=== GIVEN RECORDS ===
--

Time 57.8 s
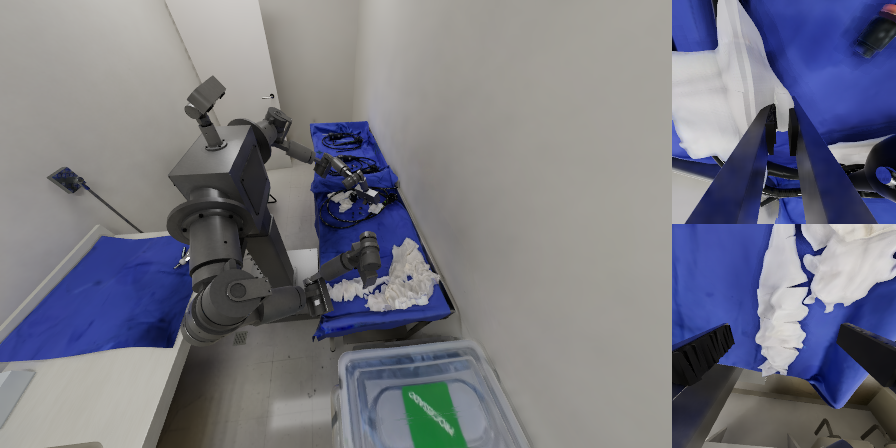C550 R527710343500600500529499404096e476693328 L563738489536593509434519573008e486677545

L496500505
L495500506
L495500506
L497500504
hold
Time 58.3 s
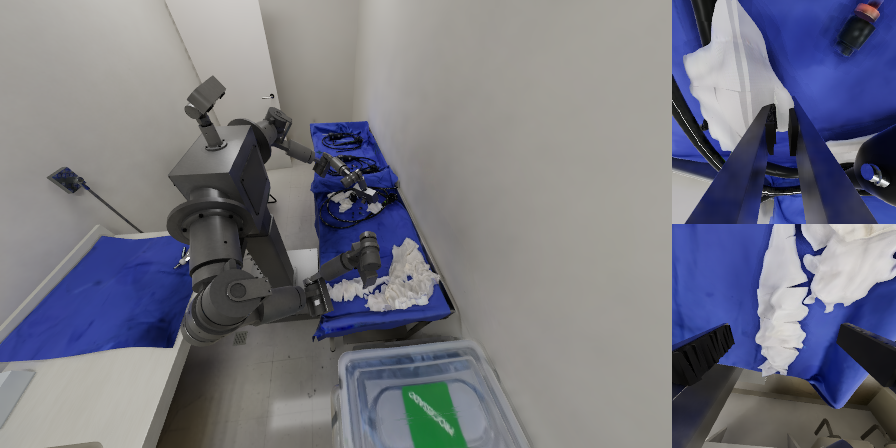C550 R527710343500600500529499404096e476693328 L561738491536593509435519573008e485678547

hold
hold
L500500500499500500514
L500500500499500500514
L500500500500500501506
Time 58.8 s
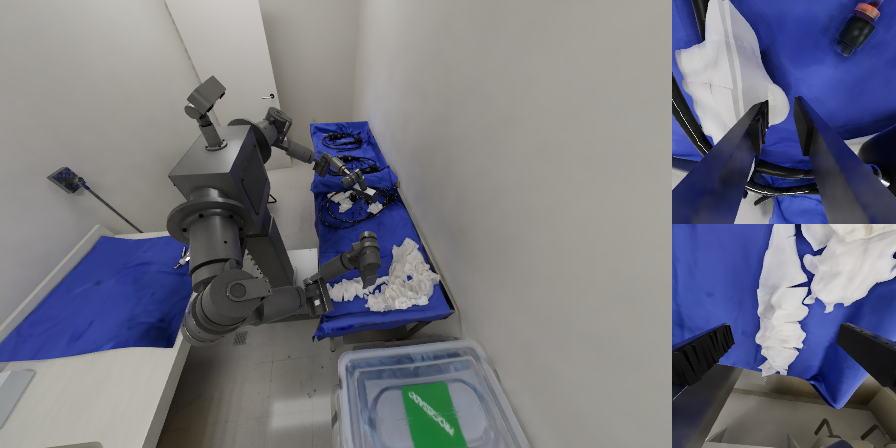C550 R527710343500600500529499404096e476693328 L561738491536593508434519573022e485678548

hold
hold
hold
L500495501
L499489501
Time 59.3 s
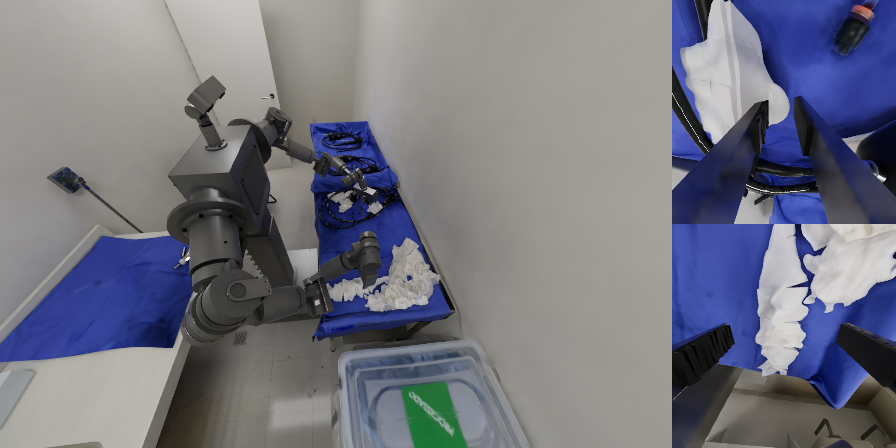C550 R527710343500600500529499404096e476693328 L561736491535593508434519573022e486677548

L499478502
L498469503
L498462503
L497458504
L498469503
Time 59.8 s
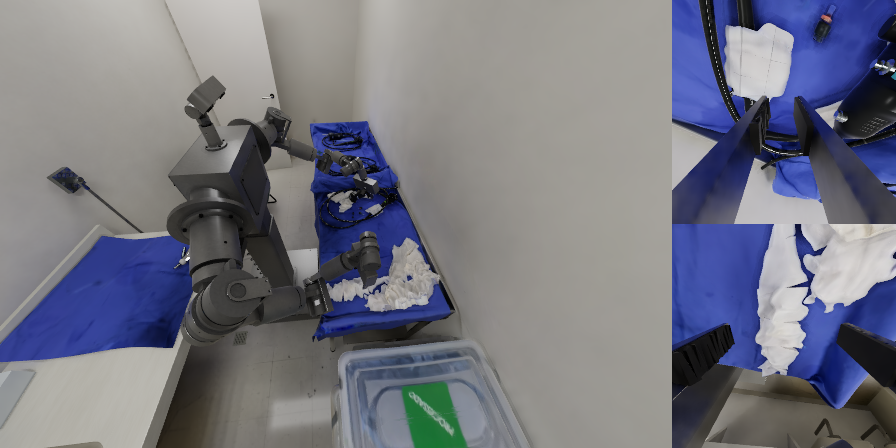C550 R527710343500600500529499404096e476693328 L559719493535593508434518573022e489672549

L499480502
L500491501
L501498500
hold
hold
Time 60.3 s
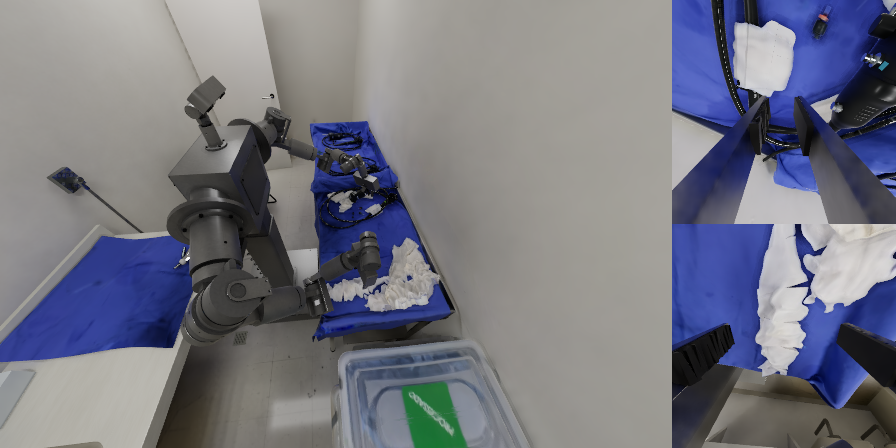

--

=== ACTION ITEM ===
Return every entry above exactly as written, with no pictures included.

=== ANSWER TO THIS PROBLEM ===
Time 57.8 s
C550 R527710343500600500529499404096e476693328 L563738489536593509434519573008e486677545

L496500505
L495500506
L495500506
L497500504
hold
Time 58.3 s
C550 R527710343500600500529499404096e476693328 L561738491536593509435519573008e485678547

hold
hold
L500500500499500500514
L500500500499500500514
L500500500500500501506
Time 58.8 s
C550 R527710343500600500529499404096e476693328 L561738491536593508434519573022e485678548

hold
hold
hold
L500495501
L499489501
Time 59.3 s
C550 R527710343500600500529499404096e476693328 L561736491535593508434519573022e486677548

L499478502
L498469503
L498462503
L497458504
L498469503
Time 59.8 s
C550 R527710343500600500529499404096e476693328 L559719493535593508434518573022e489672549

L499480502
L500491501
L501498500
hold
hold
Time 60.3 s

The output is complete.